The thing to pay attention to is the inner_hits field of each hit - the _source directly inside each hit is just the first document encountered for each project_id. So for example, for the first result, you'd look at the value of .hits.hits[0].inner_hits.most_recent.hits.hits[0]._source, for the second, .hits.hits[1].inner_hits.most_recent.hits.hits[0]._source, and so on.

Does that help get you what you need?

It's also worth noting that Elasticsearch does support a limited subset of SQL, although I don't think that it would be helpful in this case as it doesn't support the necessary GROUP BY functions (yet), but it may be helpful as you explore Elasticsearch.

4 Likes

Hi Gordon,
Thank you for the response, appreciate your effort.

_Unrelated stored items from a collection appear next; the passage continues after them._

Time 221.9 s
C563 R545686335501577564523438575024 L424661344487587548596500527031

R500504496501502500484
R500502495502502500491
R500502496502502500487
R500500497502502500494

It is the second scenario that we're interested in -retrieving the most recent document for all projects.

I've not come across collapsing before, I'll spend some time getting my head around it to see if it will do the trick.

At least I know now that we're not missing an obvious solution!

Thanks

This topic was automatically closed 28 days after the last reply. New replies are no longer allowed.